Charrúa people used wooden drums, hornpipes, flutes, seashells to play music. Other folk musical instruments are marimba and musical bow.

Since colonial times, Uruguay has had its own folk music. Among the most notable countryside musicians are Bartolomé Hidalgo, Santiago Chalar, Osiris Rodríguez Castillos, Tabaré Etcheverry, Juan José de Mello, Cacho Labandera, Anselmo Grau, Amalia de la Vega, Marcos Velásquez, Los Cantaclaro, Abel Soria, Julio Gallego, Teresita Minetti, Oscar Ramírez, Luis Arrúa, Carlos Malo, among others.

===Uruguayan tango===

Tango has been recognized by UNESCO as Intangible Cultural Heritage of Humanity. The modern field of tango music and dance arose in Buenos Aires, Argentina as well as Montevideo. Carlos Gardel, the great tango singer, was born in France and raised in Buenos Aires, but in 1920 after becoming famous he registered his birthplace as being in Tacuarembó, Uruguay, probably to avoid problems with French authorities during an upcoming tour of France. Other Uruguayan tango musicians, among the most important names, were director Francisco Canaro and his violinist Modesto Ocampo. Also the singer Julio Sosa. One of the best-known tangos in the world, "La Cumparsita", was written by Uruguayan composer Gerardo Matos Rodríguez.

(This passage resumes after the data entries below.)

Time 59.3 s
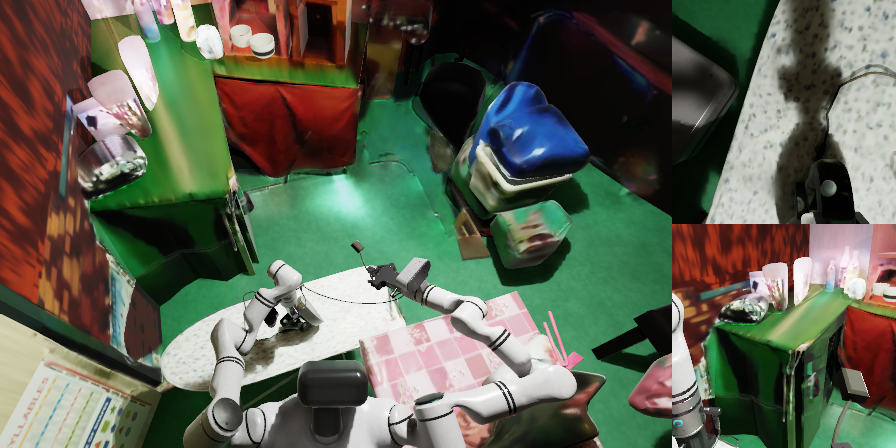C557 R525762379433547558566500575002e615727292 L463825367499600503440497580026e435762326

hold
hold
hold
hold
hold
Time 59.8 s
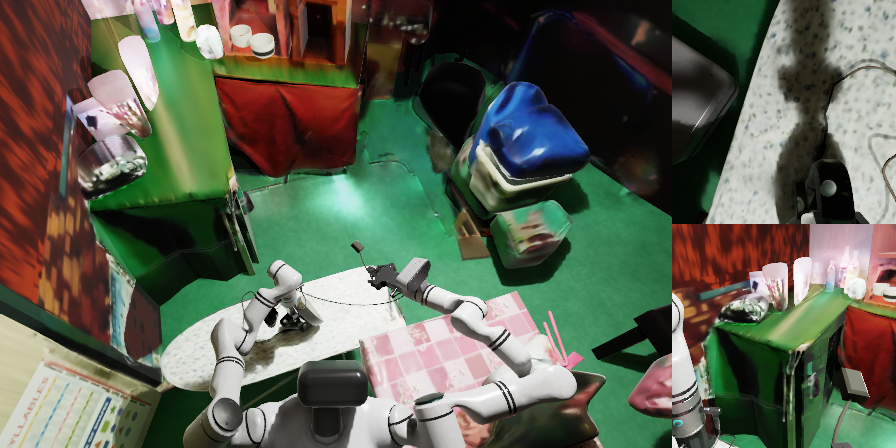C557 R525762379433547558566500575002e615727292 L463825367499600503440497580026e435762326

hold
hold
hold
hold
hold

Modern tango includes the late poet Horacio Ferrer, who contributed lyrics to several of the most important tango works by Argentinian composer Astor Piazzolla; celebrated singer-songwriter Malena Muyala and Valeria Lima. As did Piazzolla, Uruguayan composer Miguel del Aguila has also elevated tango to the classical music level in chamber and orchestral works like Concierto en Tango (Grammy nominated 2015), Tango Trio, Salon Buenos Aires (Grammy nominated 2010), Disagree! and many other works. The Uruguayan-Argentinian band Bajofondo is a multi-award winning project which aims to create a more contemporary version of tango and other musical styles of the Río de la Plata region. Juan Campodónico's Campo consists of a mix of musical styles, including tango, which released album was nominated for a MTV Europe Music Awards, the Grammys, and Latin Grammys.

===Candombe===

Candombe has recognized by UNESCO as Intangible Cultural Heritage of Humanity.
Candombe originates from the Río de la Plata, where African slaves brought their dances and percussion music. The word tango then referred to the traditional drums and dances, as well as the places where dancing occurred. Candombe rhythms are produced by drum ensembles, known as cuerdas, which include dozens of drummers and feature three drum sizes: tambor repique, tambor chico and tambor piano, known as tambores de candombe.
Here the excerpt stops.